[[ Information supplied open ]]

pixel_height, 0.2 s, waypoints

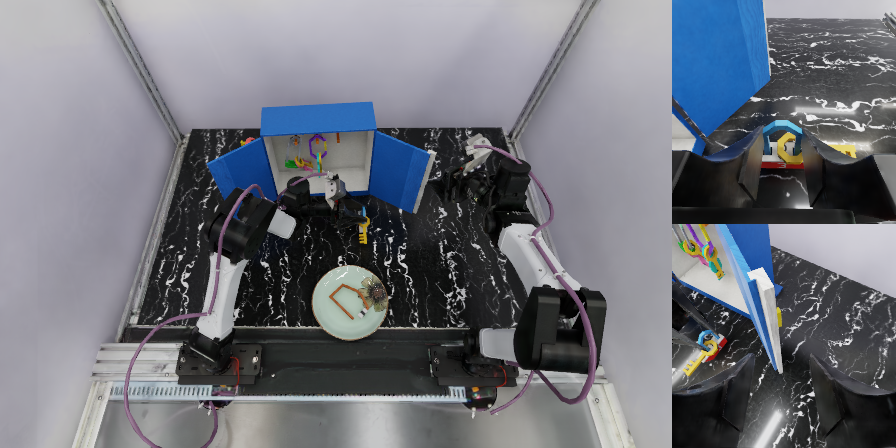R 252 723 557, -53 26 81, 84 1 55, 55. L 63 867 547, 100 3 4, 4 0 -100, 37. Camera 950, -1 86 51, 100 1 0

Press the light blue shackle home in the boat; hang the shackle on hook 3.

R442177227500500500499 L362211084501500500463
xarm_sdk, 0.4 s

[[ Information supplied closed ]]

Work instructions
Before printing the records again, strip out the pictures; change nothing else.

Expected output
pixel_height, 0.2 s, waypoints

R 252 723 557, -53 26 81, 84 1 55, 55. L 63 867 547, 100 3 4, 4 0 -100, 37. Camera 950, -1 86 51, 100 1 0

Press the light blue shackle home in the boat; hang the shackle on hook 3.

R442177227500500500499 L362211084501500500463
xarm_sdk, 0.4 s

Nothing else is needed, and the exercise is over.